Methylphenobarbital

Clinical data
- Trade names: Mebaral, generics
- AHFS/Drugs.com: International Drug Names
- MedlinePlus: a605022
- Routes of administration: By mouth (tablets)
- ATC code: N03AA01 (WHO) ;

Legal status
- Legal status: BR: Class B1 (Psychoactive drugs); CA: Schedule IV; DE: Prescription only (Anlage III for higher doses); UK: Class B; US: Schedule IV;

Pharmacokinetic data
- Protein binding: 70–76%
- Metabolism: Liver
- Elimination half-life: 34 hours

Identifiers
- IUPAC name 5-Phenyl-5-ethyl-1-methylbarbituric acid;
- CAS Number: 115-38-8;
- PubChem CID: 8271;
- DrugBank: DB00849;
- ChemSpider: 7972;
- UNII: 5NC67NU76B;
- KEGG: D00700;
- ChEBI: CHEBI:6758;
- ChEMBL: ChEMBL45029;
- CompTox Dashboard (EPA): DTXSID4023258 ;
- ECHA InfoCard: 100.003.714

Chemical and physical data
- Formula: C_{13}H_{14}N_{2}O_{3}
- Molar mass: 246.266 g·mol^{−1}
- 3D model (JSmol): Interactive image;
- SMILES O=C1N(C(=O)NC(=O)C1(c2ccccc2)CC)C;
- InChI InChI=1S/C13H14N2O3/c1-3-13(9-7-5-4-6-8-9)10(16)14-12(18)15(2)11(13)17/h4-8H,3H2,1-2H3,(H,14,16,18); Key:ALARQZQTBTVLJV-UHFFFAOYSA-N;

= Methylphenobarbital =

Chemical compound

Methylphenobarbital (INN), also known as mephobarbital (USAN, JAN) and mephobarbitone (BAN), marketed under brand names such as Mebaral, Mephyltaletten, Phemiton, and Prominal, is a drug which is a barbiturate derivative and is used primarily as an anticonvulsant, but also as a sedative and anxiolytic.

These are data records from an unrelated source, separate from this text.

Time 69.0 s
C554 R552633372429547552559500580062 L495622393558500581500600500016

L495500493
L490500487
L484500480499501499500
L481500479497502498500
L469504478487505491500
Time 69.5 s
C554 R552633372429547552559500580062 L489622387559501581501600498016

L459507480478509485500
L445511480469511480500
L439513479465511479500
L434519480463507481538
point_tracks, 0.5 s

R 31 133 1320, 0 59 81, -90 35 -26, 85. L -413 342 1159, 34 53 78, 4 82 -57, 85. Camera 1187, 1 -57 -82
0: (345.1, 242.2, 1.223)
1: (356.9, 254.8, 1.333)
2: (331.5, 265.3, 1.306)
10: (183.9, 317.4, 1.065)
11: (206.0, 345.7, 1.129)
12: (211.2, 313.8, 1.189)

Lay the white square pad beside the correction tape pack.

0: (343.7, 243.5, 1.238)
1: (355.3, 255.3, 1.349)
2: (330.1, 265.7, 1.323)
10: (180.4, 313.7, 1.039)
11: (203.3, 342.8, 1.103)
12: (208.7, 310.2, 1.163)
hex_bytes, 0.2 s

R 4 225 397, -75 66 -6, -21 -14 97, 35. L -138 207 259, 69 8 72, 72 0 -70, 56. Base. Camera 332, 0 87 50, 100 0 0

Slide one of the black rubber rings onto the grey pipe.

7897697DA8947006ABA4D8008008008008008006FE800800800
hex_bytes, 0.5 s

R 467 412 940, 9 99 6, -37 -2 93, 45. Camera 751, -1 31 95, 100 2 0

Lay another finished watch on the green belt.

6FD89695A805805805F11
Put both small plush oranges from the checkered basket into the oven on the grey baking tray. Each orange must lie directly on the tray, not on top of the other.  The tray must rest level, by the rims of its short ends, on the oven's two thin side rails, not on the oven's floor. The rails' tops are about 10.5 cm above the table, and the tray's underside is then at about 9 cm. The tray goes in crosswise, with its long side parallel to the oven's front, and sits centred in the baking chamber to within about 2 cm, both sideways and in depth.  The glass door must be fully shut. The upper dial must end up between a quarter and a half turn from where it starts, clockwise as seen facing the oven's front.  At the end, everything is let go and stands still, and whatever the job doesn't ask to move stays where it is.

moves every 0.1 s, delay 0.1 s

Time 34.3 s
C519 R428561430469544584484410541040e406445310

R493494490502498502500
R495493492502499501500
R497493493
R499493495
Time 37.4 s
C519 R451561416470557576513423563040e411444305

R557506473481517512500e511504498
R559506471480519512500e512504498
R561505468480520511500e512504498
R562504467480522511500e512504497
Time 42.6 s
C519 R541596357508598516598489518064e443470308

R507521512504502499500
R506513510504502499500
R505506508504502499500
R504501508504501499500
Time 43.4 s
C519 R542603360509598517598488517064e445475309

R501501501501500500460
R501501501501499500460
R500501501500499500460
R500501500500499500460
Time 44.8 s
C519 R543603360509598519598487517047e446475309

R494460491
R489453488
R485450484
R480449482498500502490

It is the N-methylated analogue of phenobarbital and has similar indications, therapeutic value, and tolerability.

== Approval history ==
- 1935 – Mebaral was introduced by Winthrop Pharmaceuticals.
- 2001 – Methylphenobarbital discontinued in the UK.
- 2003 – Mebaral was acquired by Ovation Pharmaceuticals (a specialty pharmaceutical company that acquired under-promoted branded pharmaceutical products).
- 2009 – Ovation was acquired by Lundbeck, which now markets Mebaral.
- 2012 – Lundbeck announced that they were abandoning the product in the US as of January 6, 2012. The stated reason was because "the company thoroughly evaluated all avenues for keeping Mebaral available to patients, but ultimately concluded that no matter what steps they [i.e. Lundbeck] took, patients would be forced to transition to a new therapy."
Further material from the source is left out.